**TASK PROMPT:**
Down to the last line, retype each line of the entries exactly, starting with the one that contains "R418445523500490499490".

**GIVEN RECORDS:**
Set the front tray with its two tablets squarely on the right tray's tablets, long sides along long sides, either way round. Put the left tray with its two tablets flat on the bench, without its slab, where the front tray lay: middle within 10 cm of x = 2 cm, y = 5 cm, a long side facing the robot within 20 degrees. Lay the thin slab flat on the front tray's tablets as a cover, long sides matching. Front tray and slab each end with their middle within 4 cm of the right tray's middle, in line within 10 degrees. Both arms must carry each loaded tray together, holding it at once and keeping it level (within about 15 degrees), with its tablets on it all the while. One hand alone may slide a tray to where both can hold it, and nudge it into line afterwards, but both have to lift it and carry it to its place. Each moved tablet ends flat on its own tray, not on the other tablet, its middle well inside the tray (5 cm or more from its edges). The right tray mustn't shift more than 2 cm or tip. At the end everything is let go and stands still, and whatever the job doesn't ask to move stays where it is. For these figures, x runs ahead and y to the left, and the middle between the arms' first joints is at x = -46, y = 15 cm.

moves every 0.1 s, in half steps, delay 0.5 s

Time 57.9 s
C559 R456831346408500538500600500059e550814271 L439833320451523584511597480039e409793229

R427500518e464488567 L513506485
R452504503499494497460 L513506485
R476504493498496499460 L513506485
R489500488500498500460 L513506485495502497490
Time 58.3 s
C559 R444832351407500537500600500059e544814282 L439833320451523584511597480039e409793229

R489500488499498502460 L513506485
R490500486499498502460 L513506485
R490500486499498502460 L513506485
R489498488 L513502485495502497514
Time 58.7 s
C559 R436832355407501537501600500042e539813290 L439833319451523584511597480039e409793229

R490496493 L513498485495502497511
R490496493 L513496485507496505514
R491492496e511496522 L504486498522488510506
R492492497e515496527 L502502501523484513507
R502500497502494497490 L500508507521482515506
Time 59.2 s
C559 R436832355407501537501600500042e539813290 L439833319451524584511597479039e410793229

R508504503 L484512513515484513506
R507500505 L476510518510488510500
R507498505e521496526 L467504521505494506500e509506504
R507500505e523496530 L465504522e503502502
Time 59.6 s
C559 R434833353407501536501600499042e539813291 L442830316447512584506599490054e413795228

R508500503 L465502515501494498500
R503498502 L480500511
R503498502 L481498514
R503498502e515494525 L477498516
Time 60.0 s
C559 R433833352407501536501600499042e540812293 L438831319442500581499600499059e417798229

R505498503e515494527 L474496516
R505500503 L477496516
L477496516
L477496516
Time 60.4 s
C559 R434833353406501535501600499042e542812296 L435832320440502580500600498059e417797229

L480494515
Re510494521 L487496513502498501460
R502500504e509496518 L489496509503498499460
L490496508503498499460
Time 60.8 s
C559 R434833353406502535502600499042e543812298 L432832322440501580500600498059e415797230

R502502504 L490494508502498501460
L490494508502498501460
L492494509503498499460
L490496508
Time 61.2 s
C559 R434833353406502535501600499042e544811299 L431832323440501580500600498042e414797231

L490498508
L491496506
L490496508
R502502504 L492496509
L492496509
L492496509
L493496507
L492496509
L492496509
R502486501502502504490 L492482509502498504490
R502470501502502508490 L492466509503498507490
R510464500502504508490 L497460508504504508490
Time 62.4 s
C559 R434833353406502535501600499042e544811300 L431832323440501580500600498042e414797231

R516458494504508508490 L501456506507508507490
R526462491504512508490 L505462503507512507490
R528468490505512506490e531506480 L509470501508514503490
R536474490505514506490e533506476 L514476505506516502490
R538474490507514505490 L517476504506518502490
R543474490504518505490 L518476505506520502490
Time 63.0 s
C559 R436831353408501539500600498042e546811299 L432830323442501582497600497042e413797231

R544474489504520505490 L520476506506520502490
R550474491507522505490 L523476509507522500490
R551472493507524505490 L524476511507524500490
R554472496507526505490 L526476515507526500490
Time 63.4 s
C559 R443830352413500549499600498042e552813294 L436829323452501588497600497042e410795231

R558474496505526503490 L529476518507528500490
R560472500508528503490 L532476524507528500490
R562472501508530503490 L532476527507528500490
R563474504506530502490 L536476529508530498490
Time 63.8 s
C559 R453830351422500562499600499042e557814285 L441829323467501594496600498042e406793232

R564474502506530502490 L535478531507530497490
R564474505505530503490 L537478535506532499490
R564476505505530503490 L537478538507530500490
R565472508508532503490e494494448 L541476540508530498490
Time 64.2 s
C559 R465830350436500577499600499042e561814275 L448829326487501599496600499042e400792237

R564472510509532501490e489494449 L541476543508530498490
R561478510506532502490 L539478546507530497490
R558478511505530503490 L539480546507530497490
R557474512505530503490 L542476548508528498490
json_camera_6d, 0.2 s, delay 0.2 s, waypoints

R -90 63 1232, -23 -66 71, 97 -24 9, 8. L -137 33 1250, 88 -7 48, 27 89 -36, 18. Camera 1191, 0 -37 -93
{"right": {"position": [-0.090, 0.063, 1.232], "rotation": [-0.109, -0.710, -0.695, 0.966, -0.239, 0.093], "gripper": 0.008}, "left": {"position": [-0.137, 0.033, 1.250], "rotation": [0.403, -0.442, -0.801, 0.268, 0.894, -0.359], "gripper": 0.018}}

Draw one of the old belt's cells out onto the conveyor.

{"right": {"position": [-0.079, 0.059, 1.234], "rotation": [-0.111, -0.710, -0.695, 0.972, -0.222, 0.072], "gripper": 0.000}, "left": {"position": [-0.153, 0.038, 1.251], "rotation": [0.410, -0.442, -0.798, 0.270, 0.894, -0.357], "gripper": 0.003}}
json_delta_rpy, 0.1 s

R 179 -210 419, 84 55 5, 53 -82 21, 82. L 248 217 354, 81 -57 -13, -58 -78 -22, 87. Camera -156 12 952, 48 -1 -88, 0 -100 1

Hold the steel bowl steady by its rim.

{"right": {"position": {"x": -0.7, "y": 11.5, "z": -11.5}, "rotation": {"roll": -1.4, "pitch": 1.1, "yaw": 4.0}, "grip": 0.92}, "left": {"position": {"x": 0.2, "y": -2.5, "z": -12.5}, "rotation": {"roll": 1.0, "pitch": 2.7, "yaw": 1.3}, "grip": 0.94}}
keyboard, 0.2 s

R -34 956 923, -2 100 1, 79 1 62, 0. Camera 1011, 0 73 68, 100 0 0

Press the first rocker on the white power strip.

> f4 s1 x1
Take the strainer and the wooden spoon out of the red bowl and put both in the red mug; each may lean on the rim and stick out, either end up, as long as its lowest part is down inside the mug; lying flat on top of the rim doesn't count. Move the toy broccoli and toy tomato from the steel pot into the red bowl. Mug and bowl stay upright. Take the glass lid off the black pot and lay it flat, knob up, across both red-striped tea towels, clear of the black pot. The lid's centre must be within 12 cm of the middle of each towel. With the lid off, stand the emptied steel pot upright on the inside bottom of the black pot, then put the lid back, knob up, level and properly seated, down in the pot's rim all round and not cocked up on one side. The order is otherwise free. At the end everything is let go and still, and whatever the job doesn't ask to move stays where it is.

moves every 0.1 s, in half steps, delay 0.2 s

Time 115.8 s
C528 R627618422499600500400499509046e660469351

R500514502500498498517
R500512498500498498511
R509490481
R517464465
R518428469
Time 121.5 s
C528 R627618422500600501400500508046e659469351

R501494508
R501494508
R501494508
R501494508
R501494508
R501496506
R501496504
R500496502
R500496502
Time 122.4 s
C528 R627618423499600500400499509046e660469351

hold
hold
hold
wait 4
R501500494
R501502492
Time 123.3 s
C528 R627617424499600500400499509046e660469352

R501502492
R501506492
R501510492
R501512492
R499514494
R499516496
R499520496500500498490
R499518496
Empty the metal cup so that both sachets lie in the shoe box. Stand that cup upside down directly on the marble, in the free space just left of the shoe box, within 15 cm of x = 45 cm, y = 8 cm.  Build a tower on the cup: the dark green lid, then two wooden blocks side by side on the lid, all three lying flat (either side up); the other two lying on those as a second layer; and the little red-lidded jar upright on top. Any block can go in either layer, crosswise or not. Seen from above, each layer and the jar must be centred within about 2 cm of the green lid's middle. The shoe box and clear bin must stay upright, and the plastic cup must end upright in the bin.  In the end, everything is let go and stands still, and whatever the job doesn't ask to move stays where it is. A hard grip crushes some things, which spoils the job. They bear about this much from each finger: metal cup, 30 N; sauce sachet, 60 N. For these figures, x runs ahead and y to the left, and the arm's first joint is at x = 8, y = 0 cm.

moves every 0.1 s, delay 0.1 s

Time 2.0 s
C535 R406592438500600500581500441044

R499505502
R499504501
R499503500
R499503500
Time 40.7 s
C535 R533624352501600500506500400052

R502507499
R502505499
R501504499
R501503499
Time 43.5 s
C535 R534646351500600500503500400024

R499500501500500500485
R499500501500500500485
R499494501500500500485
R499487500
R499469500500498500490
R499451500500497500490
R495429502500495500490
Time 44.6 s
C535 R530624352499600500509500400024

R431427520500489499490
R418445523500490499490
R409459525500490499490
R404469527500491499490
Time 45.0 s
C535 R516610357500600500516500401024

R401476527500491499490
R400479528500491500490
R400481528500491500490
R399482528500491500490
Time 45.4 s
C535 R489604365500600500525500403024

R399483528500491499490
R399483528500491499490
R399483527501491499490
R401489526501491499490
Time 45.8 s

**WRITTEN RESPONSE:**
R418445523500490499490
R409459525500490499490
R404469527500491499490
Time 45.0 s
C535 R516610357500600500516500401024

R401476527500491499490
R400479528500491500490
R400481528500491500490
R399482528500491500490
Time 45.4 s
C535 R489604365500600500525500403024

R399483528500491499490
R399483528500491499490
R399483527501491499490
R401489526501491499490
Time 45.8 s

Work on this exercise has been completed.